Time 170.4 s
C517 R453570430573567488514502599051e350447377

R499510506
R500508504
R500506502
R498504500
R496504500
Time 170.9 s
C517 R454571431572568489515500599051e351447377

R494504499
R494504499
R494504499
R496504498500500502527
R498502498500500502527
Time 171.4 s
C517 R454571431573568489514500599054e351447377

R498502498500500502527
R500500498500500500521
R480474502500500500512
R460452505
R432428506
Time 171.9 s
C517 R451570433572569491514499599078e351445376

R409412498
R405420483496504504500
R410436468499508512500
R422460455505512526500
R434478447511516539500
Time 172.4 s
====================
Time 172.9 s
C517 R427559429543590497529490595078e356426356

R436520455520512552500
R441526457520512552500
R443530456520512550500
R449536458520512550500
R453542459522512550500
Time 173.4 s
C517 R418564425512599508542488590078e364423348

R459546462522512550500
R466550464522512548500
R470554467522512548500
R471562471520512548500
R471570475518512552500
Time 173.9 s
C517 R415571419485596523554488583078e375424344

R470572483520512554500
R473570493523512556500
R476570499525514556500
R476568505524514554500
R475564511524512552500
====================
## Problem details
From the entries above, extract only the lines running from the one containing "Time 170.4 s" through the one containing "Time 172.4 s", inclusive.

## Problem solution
Time 170.4 s
C517 R453570430573567488514502599051e350447377

R499510506
R500508504
R500506502
R498504500
R496504500
Time 170.9 s
C517 R454571431572568489515500599051e351447377

R494504499
R494504499
R494504499
R496504498500500502527
R498502498500500502527
Time 171.4 s
C517 R454571431573568489514500599054e351447377

R498502498500500502527
R500500498500500500521
R480474502500500500512
R460452505
R432428506
Time 171.9 s
C517 R451570433572569491514499599078e351445376

R409412498
R405420483496504504500
R410436468499508512500
R422460455505512526500
R434478447511516539500
Time 172.4 s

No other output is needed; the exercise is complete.